BÉATRICE. – Bonjour, ma chère Héro.
HÉRO. – Comment donc! vous parlez sur un ton mélancolique.
BÉATRICE. – Je suis hors de tous les autres tons, il me semble.
MARGUERITE. – Entonnez-nous l’air de Lumière d’amour [35] . Il se chante sans refrain; vous chanterez, moi je danserai.
BÉATRICE. – Oui! Vos talons sont-ils exercés à la mesure de Lumière d’amour? Oh! bien, si votre mari a assez de greniers, vous verrez à ce qu’il ne manque pas de grains [36].

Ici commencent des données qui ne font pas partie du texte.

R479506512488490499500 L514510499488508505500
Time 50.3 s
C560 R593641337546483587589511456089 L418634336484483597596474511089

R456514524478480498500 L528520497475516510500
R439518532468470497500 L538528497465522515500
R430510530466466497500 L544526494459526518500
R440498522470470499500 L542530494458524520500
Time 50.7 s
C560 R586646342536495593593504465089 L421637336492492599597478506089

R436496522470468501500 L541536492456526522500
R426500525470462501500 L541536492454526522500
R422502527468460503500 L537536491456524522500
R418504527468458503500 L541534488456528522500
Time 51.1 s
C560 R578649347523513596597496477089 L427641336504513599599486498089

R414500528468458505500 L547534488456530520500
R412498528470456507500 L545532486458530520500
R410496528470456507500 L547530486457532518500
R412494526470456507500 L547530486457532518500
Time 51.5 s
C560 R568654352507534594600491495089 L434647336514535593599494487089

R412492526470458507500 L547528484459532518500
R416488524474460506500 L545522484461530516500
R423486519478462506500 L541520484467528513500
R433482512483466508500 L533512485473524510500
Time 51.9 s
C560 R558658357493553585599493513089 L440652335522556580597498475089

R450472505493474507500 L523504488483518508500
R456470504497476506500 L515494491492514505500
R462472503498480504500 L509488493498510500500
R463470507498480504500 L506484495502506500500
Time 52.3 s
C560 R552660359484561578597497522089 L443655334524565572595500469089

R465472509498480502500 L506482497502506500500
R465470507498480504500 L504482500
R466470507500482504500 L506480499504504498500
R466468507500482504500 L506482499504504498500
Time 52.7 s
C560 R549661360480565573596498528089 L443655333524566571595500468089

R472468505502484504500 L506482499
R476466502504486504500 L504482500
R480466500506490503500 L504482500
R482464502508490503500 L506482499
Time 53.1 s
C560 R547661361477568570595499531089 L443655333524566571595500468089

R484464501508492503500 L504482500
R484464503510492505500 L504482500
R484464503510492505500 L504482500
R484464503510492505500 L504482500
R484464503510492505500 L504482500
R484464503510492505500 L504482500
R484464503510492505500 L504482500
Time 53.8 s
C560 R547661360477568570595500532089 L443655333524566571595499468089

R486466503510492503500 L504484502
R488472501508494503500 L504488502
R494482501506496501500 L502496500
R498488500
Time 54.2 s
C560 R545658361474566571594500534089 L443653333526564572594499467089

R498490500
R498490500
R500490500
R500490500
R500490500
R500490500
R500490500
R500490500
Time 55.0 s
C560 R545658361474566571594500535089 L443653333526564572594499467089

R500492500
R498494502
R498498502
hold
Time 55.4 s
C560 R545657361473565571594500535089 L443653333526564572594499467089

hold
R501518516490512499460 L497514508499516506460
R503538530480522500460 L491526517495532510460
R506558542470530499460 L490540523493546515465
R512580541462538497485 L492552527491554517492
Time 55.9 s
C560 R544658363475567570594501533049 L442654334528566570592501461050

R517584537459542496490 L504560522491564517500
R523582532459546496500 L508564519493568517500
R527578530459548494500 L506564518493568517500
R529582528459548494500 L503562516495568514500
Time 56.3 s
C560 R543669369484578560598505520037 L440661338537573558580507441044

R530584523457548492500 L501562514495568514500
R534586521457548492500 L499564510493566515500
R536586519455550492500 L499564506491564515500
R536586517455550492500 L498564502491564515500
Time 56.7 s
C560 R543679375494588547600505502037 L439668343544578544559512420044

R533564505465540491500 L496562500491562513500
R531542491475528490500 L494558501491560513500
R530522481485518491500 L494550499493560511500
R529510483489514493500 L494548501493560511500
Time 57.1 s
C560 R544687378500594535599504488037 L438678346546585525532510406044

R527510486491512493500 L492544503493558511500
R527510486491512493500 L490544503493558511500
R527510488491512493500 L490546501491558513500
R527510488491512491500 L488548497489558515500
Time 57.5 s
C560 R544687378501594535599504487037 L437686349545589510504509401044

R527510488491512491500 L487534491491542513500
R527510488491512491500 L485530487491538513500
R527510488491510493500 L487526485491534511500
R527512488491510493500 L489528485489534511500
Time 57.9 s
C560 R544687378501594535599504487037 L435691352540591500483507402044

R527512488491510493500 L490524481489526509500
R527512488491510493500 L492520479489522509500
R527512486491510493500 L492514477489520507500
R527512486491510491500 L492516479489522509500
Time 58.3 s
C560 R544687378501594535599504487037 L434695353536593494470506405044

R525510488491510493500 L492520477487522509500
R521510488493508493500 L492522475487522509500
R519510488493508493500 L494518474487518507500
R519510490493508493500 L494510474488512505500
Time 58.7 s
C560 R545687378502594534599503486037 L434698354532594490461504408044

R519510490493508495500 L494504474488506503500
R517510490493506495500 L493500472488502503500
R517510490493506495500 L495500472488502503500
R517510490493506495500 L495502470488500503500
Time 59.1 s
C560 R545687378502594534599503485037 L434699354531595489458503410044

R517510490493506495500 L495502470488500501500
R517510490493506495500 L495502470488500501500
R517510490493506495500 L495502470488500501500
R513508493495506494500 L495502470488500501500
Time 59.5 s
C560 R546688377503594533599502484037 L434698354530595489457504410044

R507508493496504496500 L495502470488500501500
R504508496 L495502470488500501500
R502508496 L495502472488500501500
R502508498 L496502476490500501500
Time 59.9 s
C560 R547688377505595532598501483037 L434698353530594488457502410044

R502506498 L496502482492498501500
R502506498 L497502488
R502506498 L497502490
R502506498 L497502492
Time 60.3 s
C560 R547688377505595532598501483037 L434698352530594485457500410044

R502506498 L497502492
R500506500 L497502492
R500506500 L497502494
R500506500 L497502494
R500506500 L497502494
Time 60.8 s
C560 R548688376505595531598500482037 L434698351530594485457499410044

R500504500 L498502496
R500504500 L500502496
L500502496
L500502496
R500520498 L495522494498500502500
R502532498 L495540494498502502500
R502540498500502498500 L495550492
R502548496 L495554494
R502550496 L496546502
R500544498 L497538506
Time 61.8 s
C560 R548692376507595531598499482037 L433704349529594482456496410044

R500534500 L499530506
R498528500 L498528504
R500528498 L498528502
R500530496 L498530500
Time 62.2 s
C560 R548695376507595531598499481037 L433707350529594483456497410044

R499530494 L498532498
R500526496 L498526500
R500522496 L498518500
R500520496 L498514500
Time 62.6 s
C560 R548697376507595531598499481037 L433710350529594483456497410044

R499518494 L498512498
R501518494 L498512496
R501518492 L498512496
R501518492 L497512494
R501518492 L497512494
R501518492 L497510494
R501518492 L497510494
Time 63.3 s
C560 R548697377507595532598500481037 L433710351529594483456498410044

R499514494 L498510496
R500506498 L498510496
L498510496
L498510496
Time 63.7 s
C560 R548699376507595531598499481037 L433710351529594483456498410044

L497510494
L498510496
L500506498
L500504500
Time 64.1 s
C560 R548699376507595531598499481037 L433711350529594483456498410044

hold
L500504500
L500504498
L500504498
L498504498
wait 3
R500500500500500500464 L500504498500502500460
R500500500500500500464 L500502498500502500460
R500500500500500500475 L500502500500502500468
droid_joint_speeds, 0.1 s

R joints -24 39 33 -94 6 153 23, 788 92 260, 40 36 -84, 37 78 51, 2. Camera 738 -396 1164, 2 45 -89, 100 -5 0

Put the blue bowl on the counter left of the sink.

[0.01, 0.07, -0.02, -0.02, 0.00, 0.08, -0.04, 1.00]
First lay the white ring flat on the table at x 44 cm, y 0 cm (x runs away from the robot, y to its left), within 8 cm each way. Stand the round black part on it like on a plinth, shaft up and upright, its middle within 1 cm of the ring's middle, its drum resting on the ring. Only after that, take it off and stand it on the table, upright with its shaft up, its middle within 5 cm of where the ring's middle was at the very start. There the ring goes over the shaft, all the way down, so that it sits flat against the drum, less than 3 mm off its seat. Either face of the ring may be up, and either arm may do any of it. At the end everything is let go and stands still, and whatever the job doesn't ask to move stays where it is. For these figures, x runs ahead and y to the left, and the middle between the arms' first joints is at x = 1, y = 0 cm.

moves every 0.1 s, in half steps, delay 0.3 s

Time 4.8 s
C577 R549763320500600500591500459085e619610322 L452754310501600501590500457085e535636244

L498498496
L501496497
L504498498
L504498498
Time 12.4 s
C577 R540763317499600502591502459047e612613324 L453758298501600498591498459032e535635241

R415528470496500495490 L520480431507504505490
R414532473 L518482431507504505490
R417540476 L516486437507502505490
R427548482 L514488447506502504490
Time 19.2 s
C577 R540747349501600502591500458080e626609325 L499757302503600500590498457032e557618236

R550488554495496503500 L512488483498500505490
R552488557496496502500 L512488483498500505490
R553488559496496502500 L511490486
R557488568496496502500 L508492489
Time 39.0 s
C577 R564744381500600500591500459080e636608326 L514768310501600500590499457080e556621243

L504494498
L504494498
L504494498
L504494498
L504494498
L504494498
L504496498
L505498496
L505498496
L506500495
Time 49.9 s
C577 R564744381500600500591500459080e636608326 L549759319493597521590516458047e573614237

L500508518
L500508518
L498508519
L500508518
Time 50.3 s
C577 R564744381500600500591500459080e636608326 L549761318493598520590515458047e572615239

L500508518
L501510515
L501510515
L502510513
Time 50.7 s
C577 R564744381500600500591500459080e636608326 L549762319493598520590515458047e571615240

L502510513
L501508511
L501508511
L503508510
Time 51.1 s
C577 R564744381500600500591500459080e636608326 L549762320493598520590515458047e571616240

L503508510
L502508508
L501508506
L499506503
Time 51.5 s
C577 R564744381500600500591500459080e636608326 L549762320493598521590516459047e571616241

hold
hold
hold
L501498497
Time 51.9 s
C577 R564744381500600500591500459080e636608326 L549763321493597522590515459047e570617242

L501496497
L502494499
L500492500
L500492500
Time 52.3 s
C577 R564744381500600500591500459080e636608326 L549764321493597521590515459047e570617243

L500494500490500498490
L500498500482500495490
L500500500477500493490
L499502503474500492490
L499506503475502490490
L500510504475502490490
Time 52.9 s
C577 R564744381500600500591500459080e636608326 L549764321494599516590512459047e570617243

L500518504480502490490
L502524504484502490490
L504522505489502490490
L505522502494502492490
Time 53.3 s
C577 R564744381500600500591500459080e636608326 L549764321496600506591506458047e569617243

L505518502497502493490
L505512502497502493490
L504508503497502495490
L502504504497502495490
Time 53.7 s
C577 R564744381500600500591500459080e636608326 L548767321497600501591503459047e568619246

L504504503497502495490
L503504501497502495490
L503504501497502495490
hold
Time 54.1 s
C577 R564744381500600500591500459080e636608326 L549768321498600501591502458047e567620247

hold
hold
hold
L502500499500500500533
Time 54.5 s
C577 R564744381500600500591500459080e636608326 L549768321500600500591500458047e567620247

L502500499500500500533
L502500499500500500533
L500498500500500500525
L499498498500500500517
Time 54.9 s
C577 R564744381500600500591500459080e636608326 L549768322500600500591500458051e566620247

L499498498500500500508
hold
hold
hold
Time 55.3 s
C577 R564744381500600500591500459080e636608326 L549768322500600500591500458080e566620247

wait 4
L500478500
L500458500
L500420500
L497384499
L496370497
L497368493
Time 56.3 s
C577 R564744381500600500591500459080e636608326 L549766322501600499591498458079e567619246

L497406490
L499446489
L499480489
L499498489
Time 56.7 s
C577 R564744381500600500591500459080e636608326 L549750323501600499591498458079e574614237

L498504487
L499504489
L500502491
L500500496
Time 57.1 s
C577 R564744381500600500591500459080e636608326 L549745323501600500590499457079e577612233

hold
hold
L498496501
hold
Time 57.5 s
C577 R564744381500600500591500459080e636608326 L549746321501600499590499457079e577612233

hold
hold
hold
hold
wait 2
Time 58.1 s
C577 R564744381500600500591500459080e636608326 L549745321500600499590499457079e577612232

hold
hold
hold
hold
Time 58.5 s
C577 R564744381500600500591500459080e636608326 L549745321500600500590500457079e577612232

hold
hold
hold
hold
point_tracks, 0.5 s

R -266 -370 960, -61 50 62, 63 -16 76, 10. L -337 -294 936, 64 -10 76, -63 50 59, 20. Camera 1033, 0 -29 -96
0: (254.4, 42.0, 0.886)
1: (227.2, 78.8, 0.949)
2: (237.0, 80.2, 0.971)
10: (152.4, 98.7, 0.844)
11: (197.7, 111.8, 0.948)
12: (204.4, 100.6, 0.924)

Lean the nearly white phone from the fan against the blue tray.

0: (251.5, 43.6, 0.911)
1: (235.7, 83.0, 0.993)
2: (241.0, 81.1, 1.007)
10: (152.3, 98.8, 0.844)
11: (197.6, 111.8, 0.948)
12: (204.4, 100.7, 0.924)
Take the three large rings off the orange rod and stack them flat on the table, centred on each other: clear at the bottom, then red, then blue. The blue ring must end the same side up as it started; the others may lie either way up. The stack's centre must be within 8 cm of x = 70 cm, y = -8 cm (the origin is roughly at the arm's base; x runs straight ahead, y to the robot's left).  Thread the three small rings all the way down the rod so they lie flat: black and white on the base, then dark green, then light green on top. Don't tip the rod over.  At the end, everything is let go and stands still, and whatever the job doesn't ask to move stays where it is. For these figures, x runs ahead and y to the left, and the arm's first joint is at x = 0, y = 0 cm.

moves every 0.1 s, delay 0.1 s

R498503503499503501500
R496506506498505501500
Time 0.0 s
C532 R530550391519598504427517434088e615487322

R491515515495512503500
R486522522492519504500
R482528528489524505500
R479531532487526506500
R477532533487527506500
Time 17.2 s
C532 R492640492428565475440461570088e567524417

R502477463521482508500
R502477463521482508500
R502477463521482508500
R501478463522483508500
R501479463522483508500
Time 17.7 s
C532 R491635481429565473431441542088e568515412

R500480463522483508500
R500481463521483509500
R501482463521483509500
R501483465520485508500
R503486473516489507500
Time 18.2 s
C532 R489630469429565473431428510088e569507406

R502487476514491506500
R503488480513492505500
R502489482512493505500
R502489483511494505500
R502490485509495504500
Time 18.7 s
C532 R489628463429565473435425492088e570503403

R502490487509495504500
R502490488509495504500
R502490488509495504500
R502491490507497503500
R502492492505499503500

MARGUERITE. – Ô interprétation maligne! Mais j’en ris, les talons en l’air.
BÉATRICE. – Il est près de cinq heures, ma cousine; vous devriez être déjà prête. – Sérieusement, je me sens bien mal. Hélas!
MARGUERITE. – De quoi? – Un faucon, un cheval, ou un mari [37].
BÉATRICE. – Oh! celui des trois qui commence par un M [38].
MARGUERITE. – Eh bien! Si vous ne vous êtes pas faite turque [39], on ne peut plus faire voiles sur la foi des étoiles.
BÉATRICE. – Voyons; que veut dire cette folle?
MARGUERITE. – Rien du tout; mais Dieu veuille envoyer à chacun le désir de son cœur!
HÉRO. – Ces gants, que le comte m’a envoyés, ont un parfum délicieux.
BÉATRICE. – Je suis enchiffrenée, cousine; je ne sens rien.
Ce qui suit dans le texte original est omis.